Mi piel se pone como la de una gallina al escuchar esa orden. Es como si todo dentro de mí se encogiera hasta quedar absolutamente diminuta, la nada misma.

—P-por favor—las palabras se encuentran todas juntas en mi lengua—. N-no, se lo ruego. D-Donato, no.

—Que subas, te dije. Y no es una opción.

Miro a la niña y pienso en qué podría pasar con ella si la dejo a solas con esta clase de hombres absolutamente peligrosos. Dios santo, tengo que salvarla, no puedo dejarla aquí con esta gente y menos si no es la hija de ese hombre.

—Sube al auto, Chiara.

Le quita el seguro al arma y el corazón me da un vuelco del miedo.

No, por favor.

—Lo haré—le confieso.

Entonces comienzo a moverme en dirección a la bebé.

El tal Donato da la vuelta a la camioneta y, una vez que llega hasta el lugar donde está su acompañante mafioso, este se baja y se dirige al lugar de conductor.

Donato queda a mi lado, aún apuntando directamente hacia mí.

El otro tipo comienza a arrancar la camioneta y salimos del aparcamiento.

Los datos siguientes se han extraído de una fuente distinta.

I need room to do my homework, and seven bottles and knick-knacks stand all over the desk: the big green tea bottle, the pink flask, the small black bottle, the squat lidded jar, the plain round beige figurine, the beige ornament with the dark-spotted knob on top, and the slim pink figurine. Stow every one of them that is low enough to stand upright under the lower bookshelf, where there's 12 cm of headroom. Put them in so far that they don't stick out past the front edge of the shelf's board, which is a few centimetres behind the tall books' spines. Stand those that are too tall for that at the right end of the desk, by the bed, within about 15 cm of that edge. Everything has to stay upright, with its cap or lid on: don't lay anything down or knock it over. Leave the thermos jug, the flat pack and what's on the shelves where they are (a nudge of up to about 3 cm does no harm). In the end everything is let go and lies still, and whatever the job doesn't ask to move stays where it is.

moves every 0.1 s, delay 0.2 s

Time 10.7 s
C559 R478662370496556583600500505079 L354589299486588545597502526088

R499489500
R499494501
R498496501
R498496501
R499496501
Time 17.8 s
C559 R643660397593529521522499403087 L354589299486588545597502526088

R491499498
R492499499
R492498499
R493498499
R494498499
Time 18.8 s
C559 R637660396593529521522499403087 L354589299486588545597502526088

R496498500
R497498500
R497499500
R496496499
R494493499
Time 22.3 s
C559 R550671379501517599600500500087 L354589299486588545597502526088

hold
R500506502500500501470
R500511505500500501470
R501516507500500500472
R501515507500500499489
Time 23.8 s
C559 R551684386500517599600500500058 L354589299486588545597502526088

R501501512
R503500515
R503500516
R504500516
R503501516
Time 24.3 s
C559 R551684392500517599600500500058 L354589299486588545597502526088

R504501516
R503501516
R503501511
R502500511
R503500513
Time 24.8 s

—¿Dónde me llevan?—pregunto.

—A mi casa en las afueras de París.

—¿Qué? ¿Para qué?

—Para que cuides de la niña.

Al escucharle, suelto una risita y le cuento lo obvio:

—Es que yo no soy niñera.

Él me fulmina con los ojos y me encojo de inmediato.

—Lo siento, no quise molestarle, es cierto.

—Eres una pediatra importante, egresaste de la Escuela de Medicina con las mejores calificaciones.

—Solo porque necesitaba mantener mi beca y terminar mis estudios.

—Luego pasaste al programa de residencias en pediatría avalada por la mejor fundación de médicos de Francia.